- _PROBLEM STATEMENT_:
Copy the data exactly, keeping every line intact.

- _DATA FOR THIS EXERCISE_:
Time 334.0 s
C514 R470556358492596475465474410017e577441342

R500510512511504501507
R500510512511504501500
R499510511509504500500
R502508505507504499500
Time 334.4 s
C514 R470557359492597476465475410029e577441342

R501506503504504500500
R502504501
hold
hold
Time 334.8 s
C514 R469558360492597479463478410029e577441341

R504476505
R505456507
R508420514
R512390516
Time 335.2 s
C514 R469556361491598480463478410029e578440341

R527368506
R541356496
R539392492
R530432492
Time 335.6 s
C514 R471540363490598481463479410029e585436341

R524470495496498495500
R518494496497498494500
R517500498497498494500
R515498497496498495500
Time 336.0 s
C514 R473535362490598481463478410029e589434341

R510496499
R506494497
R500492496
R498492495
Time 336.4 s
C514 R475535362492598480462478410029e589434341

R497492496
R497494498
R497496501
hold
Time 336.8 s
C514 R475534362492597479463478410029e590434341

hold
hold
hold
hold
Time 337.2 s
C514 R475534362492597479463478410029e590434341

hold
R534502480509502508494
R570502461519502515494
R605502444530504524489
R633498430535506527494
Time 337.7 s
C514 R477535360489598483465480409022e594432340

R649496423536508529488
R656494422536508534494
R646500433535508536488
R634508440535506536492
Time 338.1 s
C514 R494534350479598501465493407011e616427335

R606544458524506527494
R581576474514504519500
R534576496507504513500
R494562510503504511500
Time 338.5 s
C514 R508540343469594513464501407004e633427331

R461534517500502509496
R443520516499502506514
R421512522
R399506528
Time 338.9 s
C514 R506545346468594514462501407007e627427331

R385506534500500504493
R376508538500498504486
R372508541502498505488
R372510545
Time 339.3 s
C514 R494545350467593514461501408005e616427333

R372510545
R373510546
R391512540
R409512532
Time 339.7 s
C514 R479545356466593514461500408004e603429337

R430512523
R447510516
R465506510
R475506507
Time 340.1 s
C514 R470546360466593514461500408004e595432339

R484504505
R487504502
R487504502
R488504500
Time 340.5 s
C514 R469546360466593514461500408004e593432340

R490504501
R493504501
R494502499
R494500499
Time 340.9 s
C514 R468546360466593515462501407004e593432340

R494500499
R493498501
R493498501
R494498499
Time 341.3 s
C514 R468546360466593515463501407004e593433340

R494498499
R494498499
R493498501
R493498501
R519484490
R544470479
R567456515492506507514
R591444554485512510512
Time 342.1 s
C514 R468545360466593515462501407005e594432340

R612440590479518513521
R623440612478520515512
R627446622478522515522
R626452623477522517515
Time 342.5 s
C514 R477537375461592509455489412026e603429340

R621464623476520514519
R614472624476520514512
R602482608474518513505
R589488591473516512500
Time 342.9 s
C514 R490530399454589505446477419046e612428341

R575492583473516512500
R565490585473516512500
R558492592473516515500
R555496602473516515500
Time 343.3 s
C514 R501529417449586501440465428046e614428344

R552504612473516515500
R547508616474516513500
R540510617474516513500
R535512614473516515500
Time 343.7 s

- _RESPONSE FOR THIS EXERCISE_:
Time 334.0 s
C514 R470556358492596475465474410017e577441342

R500510512511504501507
R500510512511504501500
R499510511509504500500
R502508505507504499500
Time 334.4 s
C514 R470557359492597476465475410029e577441342

R501506503504504500500
R502504501
hold
hold
Time 334.8 s
C514 R469558360492597479463478410029e577441341

R504476505
R505456507
R508420514
R512390516
Time 335.2 s
C514 R469556361491598480463478410029e578440341

R527368506
R541356496
R539392492
R530432492
Time 335.6 s
C514 R471540363490598481463479410029e585436341

R524470495496498495500
R518494496497498494500
R517500498497498494500
R515498497496498495500
Time 336.0 s
C514 R473535362490598481463478410029e589434341

R510496499
R506494497
R500492496
R498492495
Time 336.4 s
C514 R475535362492598480462478410029e589434341

R497492496
R497494498
R497496501
hold
Time 336.8 s
C514 R475534362492597479463478410029e590434341

hold
hold
hold
hold
Time 337.2 s
C514 R475534362492597479463478410029e590434341

hold
R534502480509502508494
R570502461519502515494
R605502444530504524489
R633498430535506527494
Time 337.7 s
C514 R477535360489598483465480409022e594432340

R649496423536508529488
R656494422536508534494
R646500433535508536488
R634508440535506536492
Time 338.1 s
C514 R494534350479598501465493407011e616427335

R606544458524506527494
R581576474514504519500
R534576496507504513500
R494562510503504511500
Time 338.5 s
C514 R508540343469594513464501407004e633427331

R461534517500502509496
R443520516499502506514
R421512522
R399506528
Time 338.9 s
C514 R506545346468594514462501407007e627427331

R385506534500500504493
R376508538500498504486
R372508541502498505488
R372510545
Time 339.3 s
C514 R494545350467593514461501408005e616427333

R372510545
R373510546
R391512540
R409512532
Time 339.7 s
C514 R479545356466593514461500408004e603429337

R430512523
R447510516
R465506510
R475506507
Time 340.1 s
C514 R470546360466593514461500408004e595432339

R484504505
R487504502
R487504502
R488504500
Time 340.5 s
C514 R469546360466593514461500408004e593432340

R490504501
R493504501
R494502499
R494500499
Time 340.9 s
C514 R468546360466593515462501407004e593432340

R494500499
R493498501
R493498501
R494498499
Time 341.3 s
C514 R468546360466593515463501407004e593433340

R494498499
R494498499
R493498501
R493498501
R519484490
R544470479
R567456515492506507514
R591444554485512510512
Time 342.1 s
C514 R468545360466593515462501407005e594432340

R612440590479518513521
R623440612478520515512
R627446622478522515522
R626452623477522517515
Time 342.5 s
C514 R477537375461592509455489412026e603429340

R621464623476520514519
R614472624476520514512
R602482608474518513505
R589488591473516512500
Time 342.9 s
C514 R490530399454589505446477419046e612428341

R575492583473516512500
R565490585473516512500
R558492592473516515500
R555496602473516515500
Time 343.3 s
C514 R501529417449586501440465428046e614428344

R552504612473516515500
R547508616474516513500
R540510617474516513500
R535512614473516515500
Time 343.7 s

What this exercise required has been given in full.